A decision on 23 March 2016 (
Re V (European Maintenance Regulation) [2016] EWHC 668) by the English High Court (Mrs Justice Parker) has made public what has been known by international family lawyers for many years: the financial treatment of wives as applicant spouses on divorce is incredibly different between England and Scotland. Particularly, it affects the conventional 'stay at home' wives who have sacrificed careers and their own work to support their spouse and the family household.
In England, such a spouse would anticipate spousal maintenance for life, or at least until retirement when a pension share would be received and at a generous standard. In Scotland, the spousal maintenance lasts a couple of years after the divorce at most. It has anecdotally led to considerable tactics and manoeuvring for Anglo-Scottish families living between England and Scotland. Although there is a UK law setting out mandatory provisions on where proceedings in the UK should occur, there are inevitably ways around it. It was alleged such manoeuvrings had occurred in this case.
This is only a brief overview of
Re V. It covers a few features from the judgment. Paragraph numbers refer to the judgment itself. The husband acted in person and it may be that other elements and uncertainties in the law could have been explored in the judgment if these had been presented.
The EU Maintenance Regulation within the UK
This EU law deals with automatic recognition and enforcement of maintenance court orders around the EU. Maintenance is widely interpreted to mean needs, although classically includes spousal maintenance sometimes known as alimony. The EU law also incorporated provisions when more than one country could deal with proceedings because of international connections of a family. It is essentially who is the first to lodge the proceedings, known as lis pendens. This has been heavily criticised by many lawyers as being contrary to good practice, attempts to resolve matters through mediation and negotiation and encouraging a race to court and tactical litigation. But the EU likes this law.
England and Scotland are part of the UK which is one Member State for EU purposes. Another EU family law known as Brussels II, which covers divorce law, doesn't apply between England and Scotland because the UK is all one Member State.
However, the EU Maintenance Regulation specifically operates between England and Scotland and the other counties in the UK almost as if they were separate member states (paras [35]-[38] of the judgment, albeit paras [36] and [37] seem to have gone walkabout and do not appear in the published Bailii version). So, between England and Scotland, it is important to work out where the maintenance proceedings were first lodged (para [42]), even if tactical and without a closer connection, because this is where maintenance (needs) will be decided.

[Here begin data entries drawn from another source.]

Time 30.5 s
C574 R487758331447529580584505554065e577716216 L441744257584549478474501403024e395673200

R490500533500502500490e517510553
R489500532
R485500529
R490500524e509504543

Moreover, the EU is perfectly happy with one set of proceedings regarding a family occurring in one country and another set in another country (para [43]). So, by EU law, divorce proceedings may be in one country and maintenance (claims for needs) can be in another country. To many English observers this seems very strange, and likely to increase costs significantly and decrease the prospects of an overall settlement of all disputes concerning separating families.
So, in this particular case, although there was a divorce issued first in England, the question was whether the maintenance claims should be in England or Scotland. This required a detailed analysis of the procedure in each country with several expert opinions from specialist Scottish lawyers.

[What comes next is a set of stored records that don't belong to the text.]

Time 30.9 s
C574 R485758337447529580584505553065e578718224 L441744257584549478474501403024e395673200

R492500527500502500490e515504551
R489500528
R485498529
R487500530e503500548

Very different financial outcomes between England and Scotland
Despite being part of one UK, the family law of England and Scotland is very different indeed. Scottish law has more similarities with French law and, indeed, there are close historic connections. Similarities between English and Scottish family law is more likely because of worldwide trends than through being part of a United Kingdom.

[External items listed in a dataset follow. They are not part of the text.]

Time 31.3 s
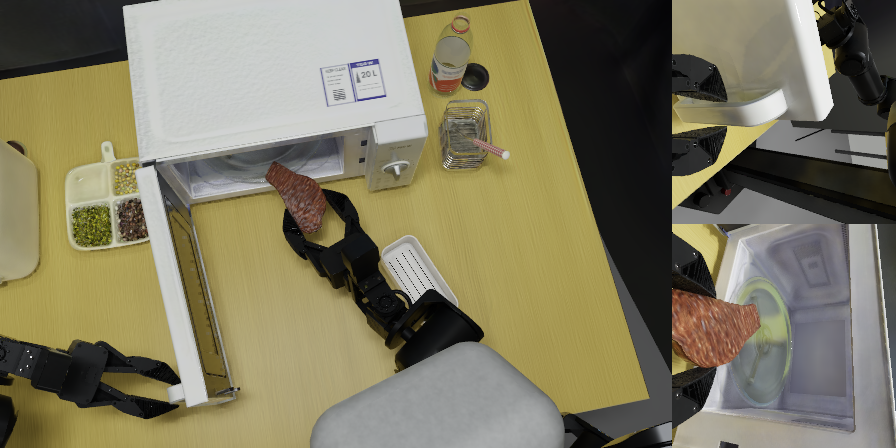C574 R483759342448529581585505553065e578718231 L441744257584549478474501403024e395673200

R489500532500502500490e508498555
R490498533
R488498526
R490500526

This is found in a number of quite significant differences. Perhaps one of the most stark is spousal maintenance, sometimes known as alimony (see para [8]). In England, in a suitable case, it may well be for joint lives or, increasingly, when a pension share takes effect on retirement age. This may, therefore, be many years. Spousal maintenance can also be quite generous, perhaps based on the standard of living of the marriage if that is sustainable. In Scotland, spousal maintenance is normally limited to 3 years post-divorce. There is a far greater expectation that the woman, as invariably the applicant and the financially weaker party, will go back into the workplace quickly after the divorce, irrespective of child responsibilities and irrespective of inability to return to premarital levels of earnings ad the lack of recent workplace experience.
Moreover, Scottish law does not take into account interests under a will or potential benefits under a discretionary trust (para [8]). England will treat such interests as resources available for distribution for a fair settlement.
There are other differences significantly affecting the financial outcomes on divorce in a case with identical circumstances decided north or south of the border.